Justice in Poland: Plea for the death penalty

Polish Prime Minister Mateusz Morawiecki comes out as a supporter of the death penalty. The opposition is outraged, but their arguments are thin.
Presents himself as a supporter of the death penalty: Polish Prime Minister Mateusz Morawieck Photo: Heikki Saukkomaa/ap
WARSAW taz | Poland’s 2023 election year begins with a bang: In what at first seemed harmless online New Year’s question time with Polish voters, the prime minister confessed Mateusz Morawiecki surprising: “I am a supporter of the death penalty. As a Catholic, I do not follow the teaching of the Church on this question.”
Against the background of a brightly colored Christmas tree and a Polish table flag, he says: “The death penalty should not have been hastily abolished, as the western world did in the 1990s and earlier. In my opinion, the death penalty should be allowed for the most serious crimes. I’m a supporter of the death penalty, but we don’t have it.”
Whether Morawiecki has in mind neighboring Belarus, where ruler Alexander Lukashenko repeatedly has the death penalty carried out, or Russia, where criminals sentenced to death are protected from execution by a moratorium, which can be lifted at any time Morawiecki not explained. Also not whether the two to three thousand death sentences that the communist regime in Poland from 1944 to 1989, and for the most part enforced, felt “right”.
In any case, Poland’s prime minister knows that Jaroslaw Kaczynski, leader of the national-populist ruling Law and Justice party (PiS), likes to present himself as a big supporter of the death penalty.
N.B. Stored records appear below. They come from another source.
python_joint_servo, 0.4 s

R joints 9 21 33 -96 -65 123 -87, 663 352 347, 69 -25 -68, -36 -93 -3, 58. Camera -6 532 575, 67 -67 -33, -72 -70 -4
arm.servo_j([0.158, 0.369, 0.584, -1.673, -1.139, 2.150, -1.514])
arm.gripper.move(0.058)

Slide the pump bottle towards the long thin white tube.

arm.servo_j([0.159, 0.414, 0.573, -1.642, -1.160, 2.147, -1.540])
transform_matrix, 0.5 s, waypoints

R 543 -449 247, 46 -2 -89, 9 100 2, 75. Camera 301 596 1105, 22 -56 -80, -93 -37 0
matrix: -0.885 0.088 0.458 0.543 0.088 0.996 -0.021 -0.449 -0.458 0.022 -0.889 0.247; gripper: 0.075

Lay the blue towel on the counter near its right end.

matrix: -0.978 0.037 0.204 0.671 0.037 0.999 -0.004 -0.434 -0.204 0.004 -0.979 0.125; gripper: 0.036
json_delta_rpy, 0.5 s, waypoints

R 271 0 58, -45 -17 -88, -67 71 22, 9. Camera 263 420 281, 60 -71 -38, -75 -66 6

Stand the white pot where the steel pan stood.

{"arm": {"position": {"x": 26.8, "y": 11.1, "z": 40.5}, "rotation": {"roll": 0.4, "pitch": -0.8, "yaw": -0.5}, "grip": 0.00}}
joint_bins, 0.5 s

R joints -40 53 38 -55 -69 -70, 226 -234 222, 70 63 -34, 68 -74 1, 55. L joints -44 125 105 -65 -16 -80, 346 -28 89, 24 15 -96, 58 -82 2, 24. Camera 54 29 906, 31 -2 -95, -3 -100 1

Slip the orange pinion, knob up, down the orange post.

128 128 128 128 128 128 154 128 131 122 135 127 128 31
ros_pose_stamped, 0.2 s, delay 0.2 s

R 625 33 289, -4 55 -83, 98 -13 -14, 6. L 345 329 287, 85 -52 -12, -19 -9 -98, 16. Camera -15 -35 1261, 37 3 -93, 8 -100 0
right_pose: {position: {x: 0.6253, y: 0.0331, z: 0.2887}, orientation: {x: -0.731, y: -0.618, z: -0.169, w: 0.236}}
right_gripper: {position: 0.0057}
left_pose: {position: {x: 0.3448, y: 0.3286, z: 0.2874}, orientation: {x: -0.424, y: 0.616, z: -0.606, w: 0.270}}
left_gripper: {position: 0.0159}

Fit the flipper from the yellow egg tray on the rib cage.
For around 20 years, the now 73-year-old has been evoking – again and again during election campaigns – the allegedly enormous danger to which the Poles are exposed by criminals and “dark forces”, by the historical enemies Germans, Russians and Ukrainians. And by Jewish descendants of around three million Shoah victims who are demanding restitution or compensation from the Polish state for the factories, houses and apartments that were taken over by Catholic Poles or nationalized by Polish communists after the war, German occupation and Nazi mass murder of Jews .
Fear campaigns pay off
In recent years, the PiS has declared Muslim refugees and members of the LGBT community to be other “enemies” that Poles allegedly have to fear. Election analyzes show that the fear campaigns paid off every time. In the past, around 30 to 40 percent of Polish voters voted for politicians who promised more security in the election campaign and protection from murderers, rapists, strangers and enemies.
The democratic opposition is outraged. But instead of debunking the party propaganda – if Poland reintroduced the death penalty, the country would be expelled from the EU and the Council of Europe in a wide arc – it merely points to logical errors in the PiS’s arguments.
Adrian Zandberg, leader of the left-wing party Razem (Together), complains that the PiS is inciting hatred against Poland’s judges, but now wants to give them power over life and death with the death penalty. That is illogical, according to Zandberg. Rafal Grupinski from the liberal-conservative Civic Platform (PO) also limits his criticism to discrepancies between the allegedly Catholic PiS propaganda and actual church doctrine.
PiS government spokesman Piotr Müller dismisses this with a friendly smile: “Prime Minister Morawiecki’s statements on the death penalty are his private views.”